I've been meaning to write. I miss it. Gosh, it's the same cycle over and over again. That feeling when I feel like I can't do it anymore; I'm not meant for whatever it is that I'm doing- I hate it so much. I feel so helpless whenever I feel that way.
I often feel like im not good enough and I have to reach this expectations that people have on me. My parent's expectations, my lecturer's as well. Its hard to satisfy everyone and at the same time be confident and happy with my own design.

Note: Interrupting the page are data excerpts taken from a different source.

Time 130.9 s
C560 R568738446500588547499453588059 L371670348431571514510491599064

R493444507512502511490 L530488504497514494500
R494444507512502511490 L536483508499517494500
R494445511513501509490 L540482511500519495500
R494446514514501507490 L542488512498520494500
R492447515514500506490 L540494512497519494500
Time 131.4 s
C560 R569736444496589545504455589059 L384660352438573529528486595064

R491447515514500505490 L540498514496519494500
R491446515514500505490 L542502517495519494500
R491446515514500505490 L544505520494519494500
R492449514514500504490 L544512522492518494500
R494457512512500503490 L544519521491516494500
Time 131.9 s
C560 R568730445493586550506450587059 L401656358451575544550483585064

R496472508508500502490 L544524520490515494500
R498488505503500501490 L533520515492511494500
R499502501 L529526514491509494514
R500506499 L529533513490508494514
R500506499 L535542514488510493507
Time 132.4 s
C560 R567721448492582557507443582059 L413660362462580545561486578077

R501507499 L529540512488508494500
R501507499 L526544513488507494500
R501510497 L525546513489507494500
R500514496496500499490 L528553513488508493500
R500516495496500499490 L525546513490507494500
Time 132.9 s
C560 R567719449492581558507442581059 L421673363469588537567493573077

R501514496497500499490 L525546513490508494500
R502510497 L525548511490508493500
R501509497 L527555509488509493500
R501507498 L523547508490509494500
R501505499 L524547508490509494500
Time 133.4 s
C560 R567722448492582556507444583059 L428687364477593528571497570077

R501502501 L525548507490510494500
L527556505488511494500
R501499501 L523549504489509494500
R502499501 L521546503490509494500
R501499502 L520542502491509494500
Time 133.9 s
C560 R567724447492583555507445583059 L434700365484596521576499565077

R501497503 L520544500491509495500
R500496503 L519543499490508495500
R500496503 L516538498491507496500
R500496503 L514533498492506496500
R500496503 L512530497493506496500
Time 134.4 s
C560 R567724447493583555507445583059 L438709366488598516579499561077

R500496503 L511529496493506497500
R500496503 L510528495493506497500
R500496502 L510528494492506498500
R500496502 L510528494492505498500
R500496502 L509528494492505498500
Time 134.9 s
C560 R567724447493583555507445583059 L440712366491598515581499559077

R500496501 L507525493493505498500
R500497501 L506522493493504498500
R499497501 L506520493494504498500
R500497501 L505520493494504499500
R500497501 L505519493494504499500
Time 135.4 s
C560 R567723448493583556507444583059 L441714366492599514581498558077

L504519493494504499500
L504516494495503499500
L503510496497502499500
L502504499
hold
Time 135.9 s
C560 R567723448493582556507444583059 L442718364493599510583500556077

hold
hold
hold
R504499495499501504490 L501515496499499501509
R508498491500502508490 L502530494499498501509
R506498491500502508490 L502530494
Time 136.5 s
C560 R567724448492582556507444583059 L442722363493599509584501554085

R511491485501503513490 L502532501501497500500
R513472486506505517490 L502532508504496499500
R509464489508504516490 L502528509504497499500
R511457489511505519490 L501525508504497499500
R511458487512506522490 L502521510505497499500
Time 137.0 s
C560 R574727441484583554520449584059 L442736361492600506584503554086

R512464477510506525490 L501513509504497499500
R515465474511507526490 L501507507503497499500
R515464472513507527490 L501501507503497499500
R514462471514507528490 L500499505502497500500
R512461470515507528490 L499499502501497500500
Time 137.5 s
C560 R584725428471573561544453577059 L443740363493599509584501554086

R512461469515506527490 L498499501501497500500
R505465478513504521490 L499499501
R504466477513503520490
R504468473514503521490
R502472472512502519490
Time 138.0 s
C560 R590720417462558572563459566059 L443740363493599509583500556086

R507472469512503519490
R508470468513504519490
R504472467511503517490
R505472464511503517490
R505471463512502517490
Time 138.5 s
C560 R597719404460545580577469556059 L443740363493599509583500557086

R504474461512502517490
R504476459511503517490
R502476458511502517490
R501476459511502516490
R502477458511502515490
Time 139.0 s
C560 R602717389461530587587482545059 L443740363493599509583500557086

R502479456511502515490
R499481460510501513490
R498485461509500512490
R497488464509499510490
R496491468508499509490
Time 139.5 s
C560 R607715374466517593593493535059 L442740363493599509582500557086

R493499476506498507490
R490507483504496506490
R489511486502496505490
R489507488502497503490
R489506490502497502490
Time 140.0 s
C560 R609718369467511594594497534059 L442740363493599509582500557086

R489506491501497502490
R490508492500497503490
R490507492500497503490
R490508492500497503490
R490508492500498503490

I'm so lucky, alhamdulillah. All thanks to Allah. I have a great support system. I have my family and friends. And I have Danial who layan all my breakdowns, me crying in the toilet, me crying in the studio. He kept saying that he believes in me and gosh if only I could believe in myself just like he did, wouldn't things go a lil bit smoother? Layan all my insecurities about my work. He kept telling me that Im good enough, that Im doing all that i could to succeed. My emotions were at times unstable and i would be mad at him for no reason. Gosh.
But then he's still here. He believes in me; still.
He gave me a black book right before I went to SI waktu awal semester. Buku doa. He shows his love differently. It was so thoughtful because i need Allah on top of anything else. And I strongly, strongly believe that anything that came to me (good/bad) semuanya datang dari Dia and ada hikmah sendiri. And semua bantuan yang datang, takkan aku dapat if Allah tak benarkan. To have someone that constantly reminds me to never miss Quran, what else could I hope for during my hectic final year? And to have someone who made sure I woke up for Fajr, why would I ever want to find a replacement for that?
I was so busy and I couldnt go back to Shah Alam. All the hours in the bus was just pure nonsense at that time. (But right now im writing from home). He came to uni once. How nice of him. He called and asked me, "nak breakfast dekat ipoh tak?" I jumped like a crazy rabbit. He's understanding. That's all that I ever wanted and he's all that and even more.
I warned him before. Things are going to be messy as the time progresses. But there he is, with his arms wide open, ready to fix me and place my missing parts together, each and every single day. Thank you.